Si la honte fait partie de la nature humaine universelle et évoluée, la recherche devrait trouver que l'émotion suit de près la dévaluation des autres, pour chaque acte spécifique, dans chaque communauté; mais si la honte s'apparente davantage à une invention culturelle telle que l'agriculture ou l'alphabet, présente dans certains endroits, mais pas dans d'autres, elle devrait varier considérablement d'un endroit à l'autre. En effet, les anthropologues proposent depuis longtemps que certaines cultures soient axées sur la culpabilité, d'autres sont axées sur la peur et d'autres encore sont honteuses.

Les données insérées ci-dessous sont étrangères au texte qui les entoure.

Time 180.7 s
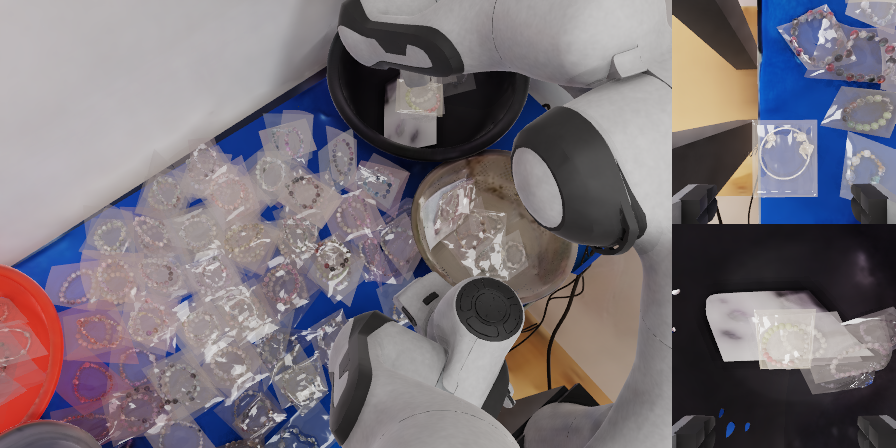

Pourtant, les auteurs ont trouvé les relations prédites partout où ils ont testé. «Nous avons observé une correspondance extrêmement étroite entre l'évaluation négative de la communauté des personnes qui affichent chacun des actes ou des traits dont ils ont été interrogés et l'intensité de la honte que les individus anticipent lorsqu'ils ont pris ces gestes ou manifesté ces traits», dit Sznycer. «Les sentiments de honte vont vraiment de pair avec les valeurs de ceux qui vous entourent, comme le prédit la théorie.»

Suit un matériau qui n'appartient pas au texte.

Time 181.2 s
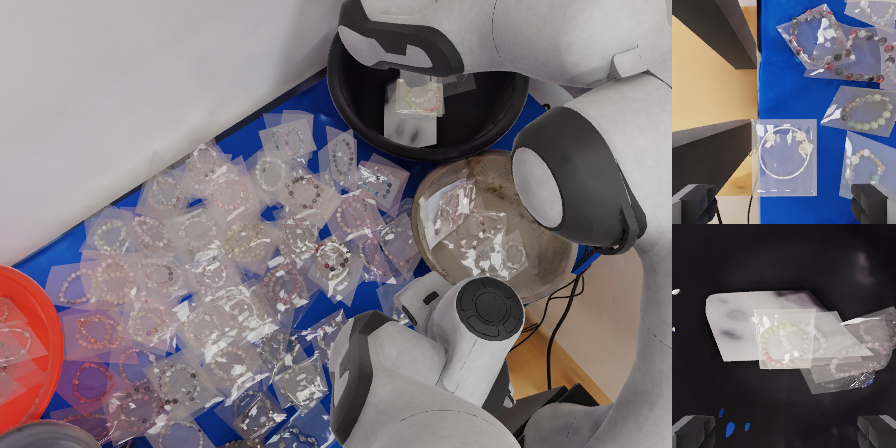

D'autres études, ajoute-t-il, ont montré qu'il est particulièrement honteux, contrairement à d'autres émotions négatives, de suivre la dévaluation des autres.

«Les actes répréhensibles ne sont pas nécessaires», dit Sznycer. «Dans d’autres recherches, nous avons montré que les individus ressentent de la honte quand les autres voient leurs actions négativement, même s’ils savent qu’ils n’ont rien fait de mal».

Dans notre nature

Fait intéressant, la honte anticipée reflétait non seulement la désapprobation des membres de la communauté, mais aussi la désapprobation des participants (étrangers) dans chacune des autres sociétés. Par exemple, la honte exprimée par les Ik foragers-horticulteurs d’Ikland, en Ouganda, reflète non seulement la dévaluation exprimée par leurs concitoyens, mais aussi la dévaluation des pêcheurs de l’île Maurice; les pasteurs de Khövsgöl, Mongolie; et Shuar forager-horticulteurs de l'Amazonie équatorienne.

De plus, la honte reflétait aussi bien la dévaluation des étrangers vivant à proximité dans un espace géographique ou culturel que la dévaluation des étrangers vivant de plus en plus loin - une autre indication de l'universalité de la honte.

Ces résultats suggèrent que la honte est une capacité biologique qui fait partie de la nature humaine (comme la capacité de parler une langue) et non une invention culturelle présente uniquement dans certaines populations (comme la capacité de lire ou d’écrire).

«La réputation de Shame n'est pas belle», conclut Sznycer, «mais un examen plus attentif indique que cette émotion est élégamment conçue pour dissuader les choix nuisibles et tirer le meilleur parti d'une mauvaise situation».

Des coauteurs supplémentaires du document provenaient de l'Université de Californie, Santa Barbara; l'Université du Connecticut; Université normale de Chine orientale; l'Académie des sciences de Russie; l'Université d'Auckland; l'Institut Max Planck pour la science de l'histoire humaine; Université de l'État d'Arizona; le Centro de Estudios Avanzados à Zonas Áridas; Université Rutgers; Université Aoyama Gakuin; Université Fukuoka; Université du Nigeria; Universidad San Francisco de Quito; l'Université d'Oregon; et l'Université de Shiga.